I hope in the coming weeks and months our interracial clergy group will continue to grow together and then find ways to invite our flocks to join us as we grow in authentic Christian fellowship.  Do you know what our next big move is?  Can I let you on our grand idea to begin the transformation America so desperately craves?  It does not involve translating original Greek, chanting biblical laments in the public square, or channeling the lives of saints who have come before.  No.  It is even bigger than all this.  We have rented a park shelter to come together on a Saturday afternoon in September for a cookout!  “What should we say” one pastor asked, “when people ask us what we are doing to change Suffolk?”  I said, “Tell them we are planning a cookout!” 

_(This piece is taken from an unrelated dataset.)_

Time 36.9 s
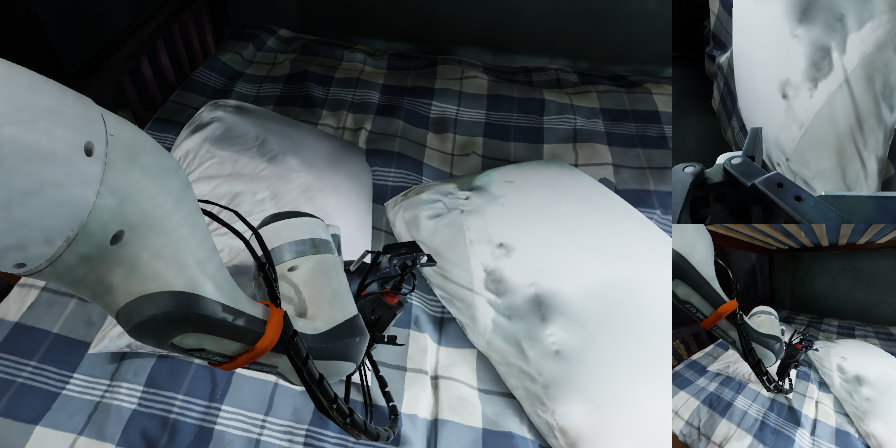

Pray for us – not because we can’t get along.  We can.  Pray for us because we clergy are used to showing up at parish pot-lucks and feeding off the casseroles of others as we listen to the cares and concerns of the various members of our flock.  I dare say for me it will be the first cookout in years where I better bring something good to eat!  Pray for me!

The writer Ralph Nichols contends, “The most basic of all human needs is the need to understand and be understood [and the] best way to understand people is to listen to them.”  Bryant McGill adds, “One of the most sincere forms of respect is actually listening to what another has to say.”  So yes, I hope folks like the salad or side dish I bring to the cookout, but even more important I hope they sense I want to listen to them.

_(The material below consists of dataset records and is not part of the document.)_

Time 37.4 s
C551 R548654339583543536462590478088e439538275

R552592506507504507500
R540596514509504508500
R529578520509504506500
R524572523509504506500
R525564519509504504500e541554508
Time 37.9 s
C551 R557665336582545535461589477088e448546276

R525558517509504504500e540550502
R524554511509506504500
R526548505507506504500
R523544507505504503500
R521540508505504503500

Where and when can you listen to another person, especially a person whose experience is completely different from yours – especially and including the experience of race?  One of the great opportunities of our time is how the horrific events of the past few weeks, months, and years, have opened the door to honest conversation and listening.  This kind of conversation is not about proving I am right while you are wrong.  Rather, it looks like the honest sharing of one’s story and respectful, empathic listening.  Who might you reach out to to invite into conversation?  Now more than ever, people are open to the risk of being honest if and when they sense even slightly the other person sincerely wants to listen in order to learn.  Where can you begin?